The BA609, a six to nine passenger aircraft, is expected to be certified by the FAA in 2007 with first deliveries to begin immediately following. Bell/Agusta will produce a total of four prototype tiltrotor aircraft for flight-testing. Final assembly for production aircraft will take place at Bell's Amarillo, Texas, facility with another assembly line to be established at the Agusta plant in Italy. Fuji Heavy Industries of Japan has the contract to build all of the production fuselages for the BA609. All parts and components for both lines will come from the exact same source yielding aircraft that will be identical whether assembled in Italy or Texas.

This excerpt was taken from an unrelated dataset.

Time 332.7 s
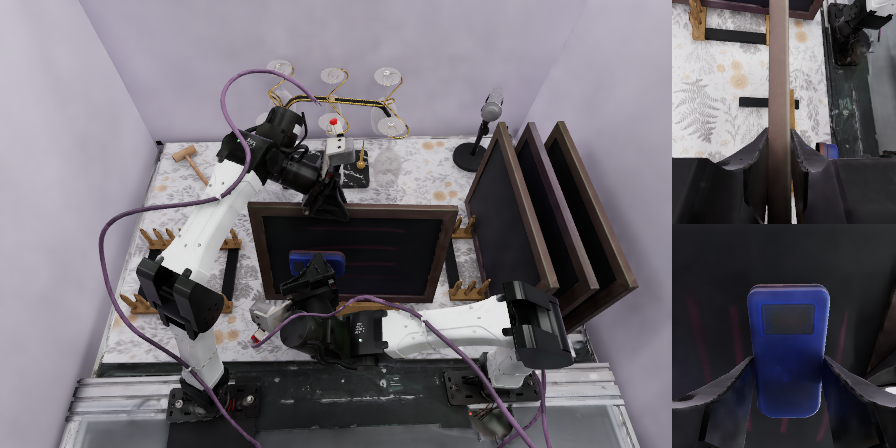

Headquarters for the Bell/Agusta Aerospace Company is located at Alliance Airport in Fort Worth, Texas. BA 609 customer training will be conducted at this location, which will also serve as a delivery center. The BA609 will cruise at 275 knots with a maximum unrefueled range of 750 nautical miles, 1,000 nautical miles with auxiliary fuel tanks. The aircraft in standard configuration is fully pressurized and de-iced.

Bell Helicopter, a Textron company, is a $1.6 billion, leading producer of commercial and military helicopters, and the pioneer of the revolutionary tiltrotor aircraft. Bell Helicopter is a division of Textron Inc. AgustaWestland is a Finmeccanica and GKN Company, with primary operations in Cascina Costa, Italy, and Yeovil, United Kingdom.